Jujur, gue nonton film ini nggak enjoy banget. Gue waktu itu nonton rame-rame bareng temen kampus. Ramenya mereka pas nonton kali bikin mood anjlok. Jadi nggak kebawa di dalam film itu. Setiap "kelucuan" yang ada di My Stupid Boss rasanya garing.

Di luar feel yang gue rasain saat nonton My Stupid boss, gue salut sama Ade Gimbal sebagai penata artistiknya. Kalo diperhatiin, warna gambar film My Stupid Boss itu hijau-merah-kuning. Kostum, setting, dan color gradingnya dibikin seirama. Selama gue nonton My Stupid Boss, gue merasakan suasana natal. Merah-ijo. Hahaha. Keren. Jarang ada film Indonesia yang berani ambil tema tegas gitu buat pewarnaan gambarnya.

Kemarin gue sempet nonton film My Stupid Boss lagi di rumah dengan mood yang lebih baik dan ternyata lucu abis. Upi sukses bikin filmnya sempurna. Film yang digarap Indonesia-Malaysia.

4. Nay

Kalo film yang satu ini udah jelas ya, amat sangat bikin gue jatuh cinta. Gue jabarin di satu postingan penuh. Silakan baca lagi atau silakan baca kalo kalian belum baca.

5. Prenjak

Mungkin banyak yang nggak tau film keren yang satu ini karena memang film Prenjak nggak beredar bebas di bioskop.

Film Prenjak adalah film pendek garapan anak Jogja yang sekolah film di IKJ, Wregas Bhanuteja dan sempat diputar di Cannes Film Festival 2016 di Perancis. Film Prenjak juga mendapat penghargaan piala citra sebagai film pendek terbaik.

Film ini jelas keren banget. Gue nonton di pemutaran film pendek di Semarang waktu itu. Wregas mengangkat cerita kuno asli Jogja tentang wanita penjual korek api dengan harga yang sangat mahal. Film ini sangat berani menurut gue, karena jarang ada film Indonesia yang mengekspose bagian tubuh manusia. Makanya film ini nggak mungkin beredar bebas gitu aja.

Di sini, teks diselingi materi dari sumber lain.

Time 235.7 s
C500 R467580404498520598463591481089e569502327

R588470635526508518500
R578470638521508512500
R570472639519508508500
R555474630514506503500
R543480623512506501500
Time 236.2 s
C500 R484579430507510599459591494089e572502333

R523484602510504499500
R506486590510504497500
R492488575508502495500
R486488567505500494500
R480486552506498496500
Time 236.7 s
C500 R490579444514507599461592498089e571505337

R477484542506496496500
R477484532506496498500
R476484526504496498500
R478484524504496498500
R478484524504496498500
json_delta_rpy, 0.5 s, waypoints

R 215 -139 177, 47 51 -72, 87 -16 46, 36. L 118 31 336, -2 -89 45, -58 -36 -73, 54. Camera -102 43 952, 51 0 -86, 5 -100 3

Wregas berhasil mengangkat isu kehidupan sulit yang saat ini dialami banyak masyarakat Indonesia dengan caranya yang nggak gamblang. Tersirat. Cakep. Dekat sama masyarakat.

Gue suka film-film garapannya Wregas. Meskipun dia kuliah di Jakarta, dia tetep mengangkat cerita Jogja sebagai premisnya. Kayak di film pendeknya yang berjudul Lemantun. Film tanpa klimaks secara visual tapi klimaks di feeling. Tai banget udah ini film. Hahaha.

Oke. Kelar. Menurut gue postingan ini terlalu panjang meskipun udah sebisa mungkin kalimatnya gue bikin singkat padat.

Yap. Itu adalah lima film Indonesia di 2016 yang masih nyantel di ingatan gue. Kalo kalian, coba dong sebutin lima film di 2016 yang masih nyantel filmnya sampe sekarang?

Terakhir, gue berharap La La Land nggak maksain bikin sequel juga. Mentang-mentang sad ending, dibikin happy ending. Kan nggk lucu juga kalo ada sequel La La Land ntar judulnya Tinky Winky Land, Dipsy Land, dan Po Land.